Masked point modeling (MPM) has gained considerable attention in self-supervised learning for 3D point clouds. While existing self-supervised methods have progressed in learning from point clouds, we aim to address their limitation of capturing high-level semantics through our novel attention-guided masking framework, Point-AGM. Our approach introduces an attention-guided masking mechanism that selectively masks low-attended regions, enabling the model to concentrate on reconstructing more critical areas and addressing the limitations of random and block masking strategies. Furthermore, we exploit the inherent advantages of the teacher-student network to enable cross-view contrastive learning on augmented dual-view point clouds, enforcing consistency between complete and partially masked views of the same 3D shape in the feature space. This unified framework leverages the complementary strengths of masked point modeling, attention-guided masking, and contrastive learning for robust representation learning. Extensive experiments have shown the effectiveness of our approach and its well-transferable performance across various downstream tasks. Specifically, our model achieves an accuracy of 94.12% on ModelNet40 and 87.16% on the PB-T50-RS setting of ScanObjectNN, outperforming other self-supervised learning methods.

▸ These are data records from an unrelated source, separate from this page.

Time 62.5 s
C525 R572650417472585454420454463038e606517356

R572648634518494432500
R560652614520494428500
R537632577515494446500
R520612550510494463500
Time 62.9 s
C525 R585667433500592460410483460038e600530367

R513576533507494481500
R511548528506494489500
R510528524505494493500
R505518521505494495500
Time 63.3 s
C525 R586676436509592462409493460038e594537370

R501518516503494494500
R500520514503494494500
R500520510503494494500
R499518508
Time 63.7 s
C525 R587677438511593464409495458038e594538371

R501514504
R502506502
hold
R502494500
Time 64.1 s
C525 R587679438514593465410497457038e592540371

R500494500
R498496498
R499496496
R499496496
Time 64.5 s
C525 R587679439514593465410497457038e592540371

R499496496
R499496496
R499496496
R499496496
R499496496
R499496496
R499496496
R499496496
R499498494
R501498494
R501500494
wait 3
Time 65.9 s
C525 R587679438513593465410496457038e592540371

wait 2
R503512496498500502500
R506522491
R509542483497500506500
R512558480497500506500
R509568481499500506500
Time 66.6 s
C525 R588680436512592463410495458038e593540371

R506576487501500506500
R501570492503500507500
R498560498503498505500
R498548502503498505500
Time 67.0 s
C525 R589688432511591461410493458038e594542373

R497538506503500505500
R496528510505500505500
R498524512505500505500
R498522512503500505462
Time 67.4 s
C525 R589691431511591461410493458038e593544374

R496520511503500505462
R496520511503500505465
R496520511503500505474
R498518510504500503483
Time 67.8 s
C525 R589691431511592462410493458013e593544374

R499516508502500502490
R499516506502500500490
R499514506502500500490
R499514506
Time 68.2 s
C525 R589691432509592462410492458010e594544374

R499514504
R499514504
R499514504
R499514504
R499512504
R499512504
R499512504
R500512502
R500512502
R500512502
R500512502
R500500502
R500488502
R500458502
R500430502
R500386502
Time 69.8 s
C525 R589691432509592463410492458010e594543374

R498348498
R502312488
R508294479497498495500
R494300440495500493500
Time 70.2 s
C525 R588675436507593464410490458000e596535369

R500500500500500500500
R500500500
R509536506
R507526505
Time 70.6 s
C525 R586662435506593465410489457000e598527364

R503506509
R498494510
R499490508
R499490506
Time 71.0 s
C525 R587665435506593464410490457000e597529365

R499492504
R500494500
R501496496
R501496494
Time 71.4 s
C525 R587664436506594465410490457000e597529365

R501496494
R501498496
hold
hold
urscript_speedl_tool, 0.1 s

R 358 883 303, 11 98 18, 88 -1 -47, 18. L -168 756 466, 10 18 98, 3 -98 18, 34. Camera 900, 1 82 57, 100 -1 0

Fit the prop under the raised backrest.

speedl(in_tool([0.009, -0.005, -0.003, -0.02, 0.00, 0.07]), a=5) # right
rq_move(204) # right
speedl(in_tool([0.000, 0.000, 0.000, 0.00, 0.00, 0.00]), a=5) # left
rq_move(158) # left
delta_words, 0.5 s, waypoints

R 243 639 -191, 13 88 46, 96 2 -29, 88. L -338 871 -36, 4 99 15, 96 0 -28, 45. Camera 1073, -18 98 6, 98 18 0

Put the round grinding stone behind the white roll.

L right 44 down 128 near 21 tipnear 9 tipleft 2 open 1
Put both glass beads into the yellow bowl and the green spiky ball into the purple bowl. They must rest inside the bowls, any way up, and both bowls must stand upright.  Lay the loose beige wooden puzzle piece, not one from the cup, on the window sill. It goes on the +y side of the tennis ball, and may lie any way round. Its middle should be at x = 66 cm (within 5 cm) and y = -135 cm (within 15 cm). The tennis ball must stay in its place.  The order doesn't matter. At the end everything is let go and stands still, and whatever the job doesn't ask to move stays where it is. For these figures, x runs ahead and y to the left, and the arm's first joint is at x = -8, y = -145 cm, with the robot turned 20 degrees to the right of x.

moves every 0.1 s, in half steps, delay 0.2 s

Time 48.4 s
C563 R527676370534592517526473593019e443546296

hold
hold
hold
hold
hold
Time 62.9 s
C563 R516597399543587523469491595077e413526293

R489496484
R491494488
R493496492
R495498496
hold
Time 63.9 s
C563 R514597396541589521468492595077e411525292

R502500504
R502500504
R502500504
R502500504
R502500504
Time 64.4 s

点-AGM:用于点云联合自监督学习的注意力引导掩码自动编码器
掩蔽点建模(MPM)在三维点云的自监督学习中获得了相当大的关注。虽然现有的自监督方法在点云学习方面取得了进展,但我们的目标是通过我们新颖的注意力引导屏蔽框架 Point-AGM 解决它们在捕捉高层语义方面的局限性。我们的方法引入了一种注意力引导遮挡机制,可选择性地遮挡低注意力区域,使模型能够集中重建更关键的区域,并解决随机和块状遮挡策略的局限性。此外,我们还利用师生网络的固有优势,在增强的双视角点云上进行跨视角对比学习,确保特征空间中同一三维形状的完整视角和部分遮挡视角之间的一致性。这一统一框架充分利用了遮蔽点建模、注意力引导遮蔽和对比学习的互补优势,实现了稳健的表征学习。广泛的实验证明了我们方法的有效性及其在各种下游任务中的良好转换性能。具体来说,我们的模型在 ModelNet40 上达到了 94.12% 的准确率,在 ScanObjectNN 的 PB-T50-RS 设置上达到了 87.16%,优于其他自监督学习方法。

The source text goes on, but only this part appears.